US election winner uncertain as Georgia, Pennsylvania, Arizona and Nevada still in play

A result in Georgia or Nevada could decide the election

Georgia-election-county-polls-2020-reuters Employees of the Fulton County Board of Registration and Elections process ballots in Atlanta, Georgia U.S., November 4, 2020 | REUTERS/Brandon Bell TPX

As the United States entered Thursday morning, there was still no certainty about its next President: Joe Biden was closer to the finish line with 253 electoral votes, while Donald Trump was precariously far but not yet out with 214.

Key electoral college votes from Arizona, Nevada, Alaska, Georgia, North Carolina and Pennsylvania remain at play, with Biden currently ahead in Arizona and Nevada while Trump has the lead in Alaska (where he enjoys a significant lead over Biden), Georgia, North Carolina and Pennsylvania. With Arizona already called for Biden by AP, However, other organisations continue to reserve calling it in Arizona, as Biden's lead has shortened as mail-in votes are counted.

If Biden holds Arizona, he will sit at 264 electoral college votes and need just a single state more to win. This state could be either Georgia, Nevada or Pennsylvania based on current leads and margins, with the margin less than 0.5 per cent in both Georgia and Nevada.

In Pennsylvania, the remaining votes being counted are expected to be from mostly Democratic counties and could favour Biden, whose gap with Trump in the state has dropped from over 11 points to just under 2 as of Thursday morning. Trump's latest tweet claimed he was enjoying a "big" legal win in Pennsylvania.

At 10.30am ET, Georgia’s Secretary of State made an announcement about the status of votes being counted: With a little over 60,000 ballots still to be counted, 11,200 are from Fulton County,which includes most of Atlanta. A mostly Democratic region, votes from this region will further chip away at Trump's lead in Georgia. Georgia voted Trump in in 2016, after two terms of voting for a Democrat.

Just shortly earlier, another tweet by Trump was hidden by Twitter as he renewed his attack on the counting of votes after Election Day, tweeting in all-caps, “ANY VOTE THAT CAME IN AFTER ELECTION DAY WILL NOT BE COUNTED!”. 40 minutes prior, Trump had tweeted “STOP THE COUNT!”.
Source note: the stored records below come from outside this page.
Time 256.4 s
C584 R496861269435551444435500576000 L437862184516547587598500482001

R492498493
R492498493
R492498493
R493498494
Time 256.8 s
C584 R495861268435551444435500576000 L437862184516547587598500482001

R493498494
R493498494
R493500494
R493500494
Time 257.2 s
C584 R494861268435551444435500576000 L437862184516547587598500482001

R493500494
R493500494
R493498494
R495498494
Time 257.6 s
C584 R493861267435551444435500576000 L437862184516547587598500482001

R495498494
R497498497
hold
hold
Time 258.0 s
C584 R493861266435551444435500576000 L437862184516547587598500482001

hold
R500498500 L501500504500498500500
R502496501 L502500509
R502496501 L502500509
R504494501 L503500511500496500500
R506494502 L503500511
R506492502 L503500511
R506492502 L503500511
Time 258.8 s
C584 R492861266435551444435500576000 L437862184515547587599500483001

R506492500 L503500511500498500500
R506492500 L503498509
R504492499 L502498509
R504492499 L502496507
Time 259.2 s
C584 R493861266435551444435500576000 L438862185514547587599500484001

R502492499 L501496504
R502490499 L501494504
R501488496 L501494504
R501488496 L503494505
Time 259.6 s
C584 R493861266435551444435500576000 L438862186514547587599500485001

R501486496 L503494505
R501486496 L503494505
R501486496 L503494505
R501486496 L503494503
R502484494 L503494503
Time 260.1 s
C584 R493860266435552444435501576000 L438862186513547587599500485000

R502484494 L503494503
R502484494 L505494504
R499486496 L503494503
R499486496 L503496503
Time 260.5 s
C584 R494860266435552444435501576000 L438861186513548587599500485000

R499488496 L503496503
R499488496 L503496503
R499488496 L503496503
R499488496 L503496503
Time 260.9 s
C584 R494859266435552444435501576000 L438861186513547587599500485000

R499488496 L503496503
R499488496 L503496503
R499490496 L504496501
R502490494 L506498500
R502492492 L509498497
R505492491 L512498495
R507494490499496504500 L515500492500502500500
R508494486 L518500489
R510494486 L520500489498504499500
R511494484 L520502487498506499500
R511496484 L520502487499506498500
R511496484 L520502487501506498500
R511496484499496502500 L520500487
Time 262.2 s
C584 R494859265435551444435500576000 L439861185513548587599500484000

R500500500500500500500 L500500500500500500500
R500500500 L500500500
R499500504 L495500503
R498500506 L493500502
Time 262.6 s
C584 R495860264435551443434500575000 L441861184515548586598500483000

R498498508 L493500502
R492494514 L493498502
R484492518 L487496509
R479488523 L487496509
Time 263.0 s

Biden has adamantly called for “every vote to be counted”. Indeed, votes are never entirely counted on Election Day, as mail-in votes and absentee votes, including those by members of the armed forces stationed overseas, can come days and even weeks after the election.

While it is common for a candidate to concede in the period around Election Day, the actual President is not chosen until the Electoral College meets in December.

61,367 ballots are currently outstanding in Georgia, where Trump was over 18,000 votes ahead of Biden in the morning. That gives him 49.6 per cent of votes against Biden’s 49.2, with 96 per cent of votes already counted. More votes are to be counted in the state, including provisional votes, votes by members of the military, and absentee ballots that were missing or signature or were rejected for other issues, the deadline for which to count is on Friday evening.

Trump’s campaign is expected to announce a lawsuit alleging voter fraud in Nevada, CNBC reported a source as saying.